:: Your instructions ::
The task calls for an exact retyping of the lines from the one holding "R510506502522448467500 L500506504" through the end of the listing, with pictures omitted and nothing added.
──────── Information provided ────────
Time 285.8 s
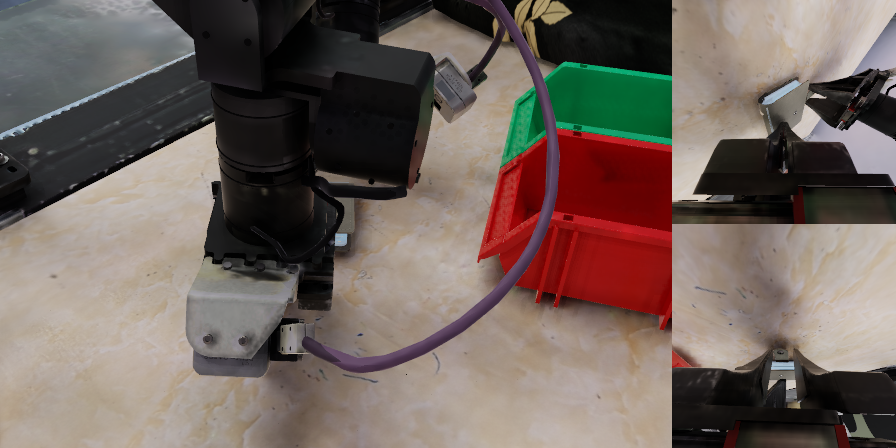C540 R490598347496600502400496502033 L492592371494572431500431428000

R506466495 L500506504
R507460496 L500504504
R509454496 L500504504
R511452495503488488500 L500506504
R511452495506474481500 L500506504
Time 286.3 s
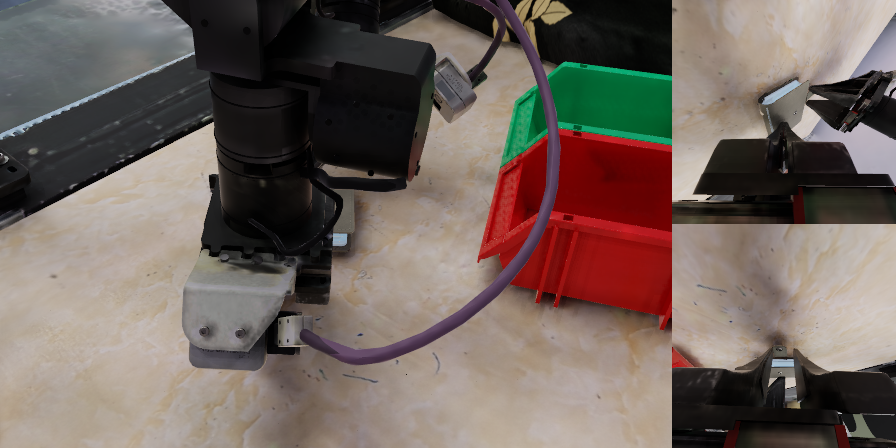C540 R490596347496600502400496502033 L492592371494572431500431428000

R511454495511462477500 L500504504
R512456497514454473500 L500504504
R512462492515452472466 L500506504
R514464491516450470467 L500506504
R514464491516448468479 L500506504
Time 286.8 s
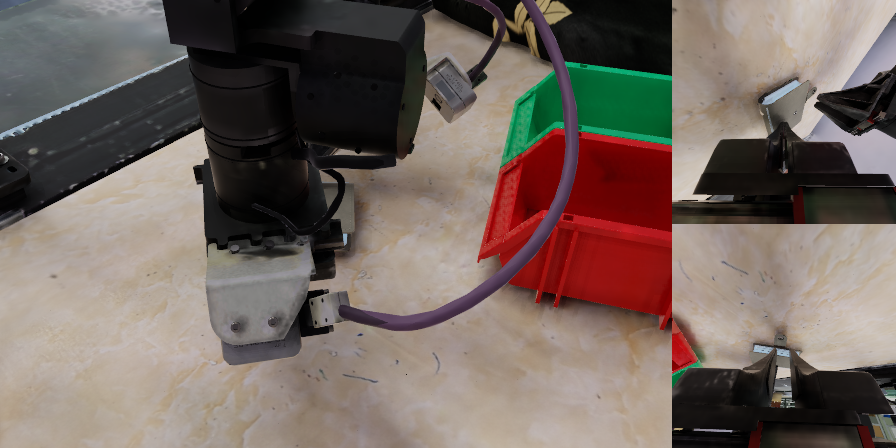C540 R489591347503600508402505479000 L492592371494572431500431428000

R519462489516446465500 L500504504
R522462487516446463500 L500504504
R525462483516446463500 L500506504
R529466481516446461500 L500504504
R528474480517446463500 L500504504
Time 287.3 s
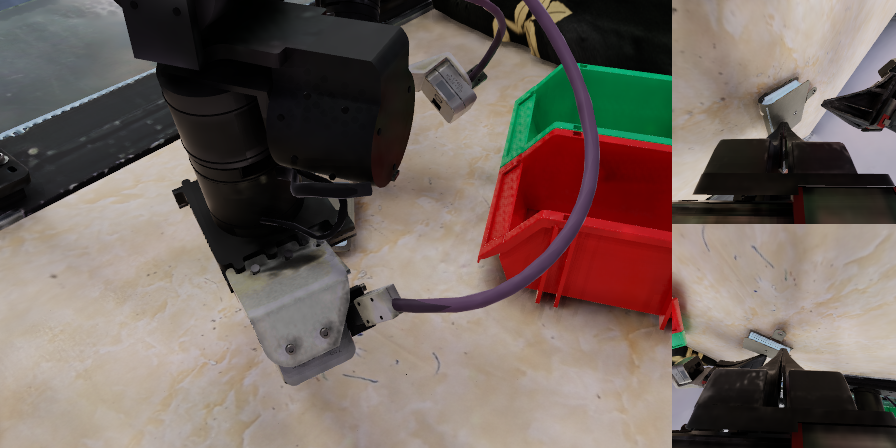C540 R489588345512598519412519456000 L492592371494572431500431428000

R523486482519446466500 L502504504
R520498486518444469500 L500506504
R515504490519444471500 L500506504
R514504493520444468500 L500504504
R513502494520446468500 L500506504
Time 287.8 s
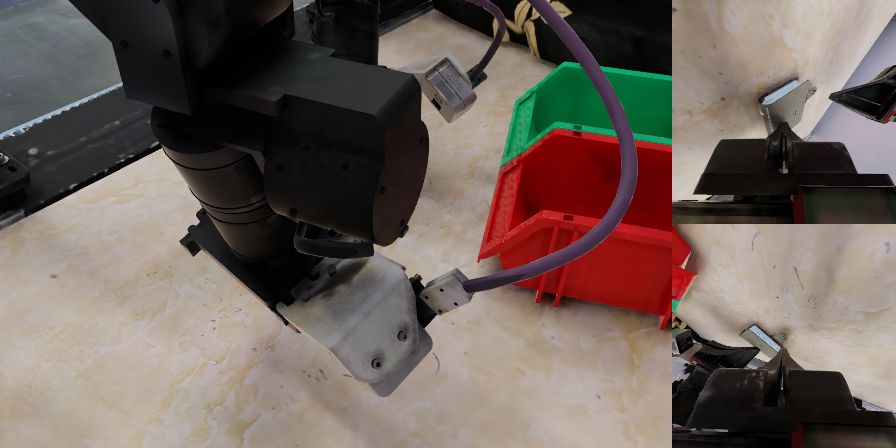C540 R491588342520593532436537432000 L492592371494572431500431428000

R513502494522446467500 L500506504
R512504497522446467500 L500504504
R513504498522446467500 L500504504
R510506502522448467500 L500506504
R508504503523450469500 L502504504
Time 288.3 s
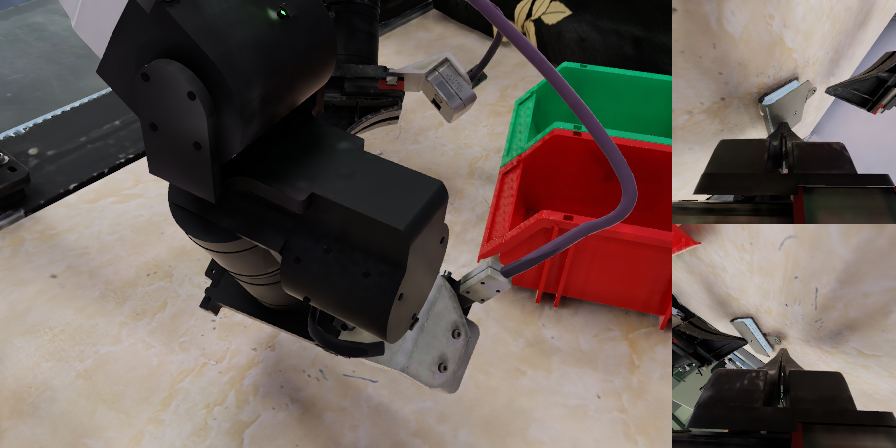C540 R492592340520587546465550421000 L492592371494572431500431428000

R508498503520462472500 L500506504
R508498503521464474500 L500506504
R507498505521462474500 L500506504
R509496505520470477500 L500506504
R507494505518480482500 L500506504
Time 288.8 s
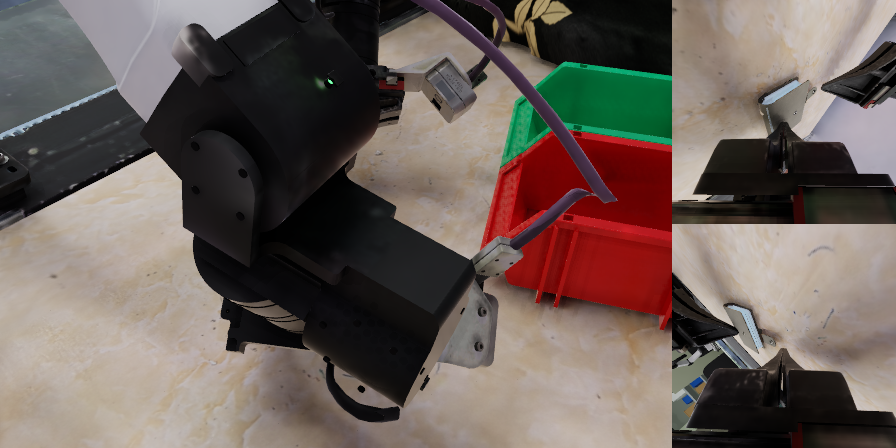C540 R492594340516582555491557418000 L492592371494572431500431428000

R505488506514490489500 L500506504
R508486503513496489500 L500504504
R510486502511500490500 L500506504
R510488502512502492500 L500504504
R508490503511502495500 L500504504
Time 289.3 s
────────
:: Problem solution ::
R510506502522448467500 L500506504
R508504503523450469500 L502504504
Time 288.3 s
C540 R492592340520587546465550421000 L492592371494572431500431428000

R508498503520462472500 L500506504
R508498503521464474500 L500506504
R507498505521462474500 L500506504
R509496505520470477500 L500506504
R507494505518480482500 L500506504
Time 288.8 s
C540 R492594340516582555491557418000 L492592371494572431500431428000

R505488506514490489500 L500506504
R508486503513496489500 L500504504
R510486502511500490500 L500506504
R510488502512502492500 L500504504
R508490503511502495500 L500504504
Time 289.3 s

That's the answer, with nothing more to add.